Tandis qu’Odette s’occupe à aménager sa nouvelle maison, Martial trouve ses journées interminables. Personne avec qui parler, rien à faire, et en plus il fait moche… Heureusement, de nouveaux habitants arrivent peu à peu. Maxime et Marlène, un couple de riches vieux beaux qu’on croirait sortis d’une de ces pubs pour dentier ou mutuelle. Il y a aussi Léa, qui emménage seule. Pour les autres, les paris peuvent aller bon train : veuve ? vieille fille ? bizarre ? Les uns et les autres font plus ou moins semblant de devenir amis tout en s’épiant et en médisant. Le portail garanti haute sécurité tombe en panne et des gitans rôderaient à l’extérieur faisant monter la tension parmi les résidents.

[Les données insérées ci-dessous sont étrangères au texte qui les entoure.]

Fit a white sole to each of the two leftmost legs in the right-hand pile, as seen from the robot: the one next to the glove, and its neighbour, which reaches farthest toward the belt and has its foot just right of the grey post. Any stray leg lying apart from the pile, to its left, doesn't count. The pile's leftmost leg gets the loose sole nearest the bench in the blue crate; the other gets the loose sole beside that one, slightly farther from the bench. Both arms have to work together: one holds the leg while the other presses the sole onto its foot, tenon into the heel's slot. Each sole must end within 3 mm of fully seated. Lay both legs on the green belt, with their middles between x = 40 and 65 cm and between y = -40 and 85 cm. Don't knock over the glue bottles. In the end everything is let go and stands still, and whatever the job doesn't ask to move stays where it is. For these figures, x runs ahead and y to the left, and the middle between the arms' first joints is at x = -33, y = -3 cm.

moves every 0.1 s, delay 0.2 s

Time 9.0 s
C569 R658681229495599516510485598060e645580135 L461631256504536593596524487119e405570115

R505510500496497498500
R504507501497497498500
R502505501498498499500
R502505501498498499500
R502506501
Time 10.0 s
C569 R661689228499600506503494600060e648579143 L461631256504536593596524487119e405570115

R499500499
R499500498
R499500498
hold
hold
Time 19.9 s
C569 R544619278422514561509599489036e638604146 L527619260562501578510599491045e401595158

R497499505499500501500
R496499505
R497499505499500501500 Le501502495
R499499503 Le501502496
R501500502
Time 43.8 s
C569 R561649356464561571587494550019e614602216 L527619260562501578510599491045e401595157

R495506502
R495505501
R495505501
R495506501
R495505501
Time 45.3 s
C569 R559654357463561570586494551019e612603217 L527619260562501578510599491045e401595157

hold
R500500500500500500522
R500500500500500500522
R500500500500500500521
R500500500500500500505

« Martial n’avait pas fait la guerre, juste l’armée, au ministère de la Marine, à Paris. C’était risqué aussi, on pouvait mourir d’ennui. Par le fait, il n’avait jamais tiré un coup de feu, jamais tué personne. Il en était fier, mais en même temps, il aurait bien aimé savoir ce que ça faisait. Tout comme il n’avait jamais violé personne… Il paraît que pendant la guerre, on fornique beaucoup. On a tellement peur qu’on se raccroche à ce qu’on a, la peur au ventre. Et puis il fait noir, on est dans des caves, il faut bien tuer le temps… »

Avec la malice et l’humour grinçant qui le caractérise, Pascal Garnier prend un malin plaisir à mettre les nerfs de ses protagonistes à rude épreuve. Ces derniers évoluent en vase clos dans leur résidence comme dans une cocotte-minute. Les tensions s’exacerbent, les esprits s’échauffent, et forcément, ça finit par péter… On ne dira rien de plus sur le final réussi de ce court roman (à peine plus de 150 pages), si ce n’est qu’on est bien loin de la tisane et des petits biscuits devant Des chiffres et des lettres, et que le titre du livre prend un tout autre sens.

Le regretté Pascal Garnier (disparu en 2011) signait avec Lune captive dans un œil mort un de ses derniers textes. Paru en 2009, ce huis clos explosif où l’on retrouve son style caractéristique mêlant humour et noirceur est aussi une attaque en règle contre une société où certains croient pouvoir acheter du bonheur comme on acquiert une voiture ou une télé.

Lune captive dans un œil mort, de Pascal Garnier, Zulma (2009), 156 pages.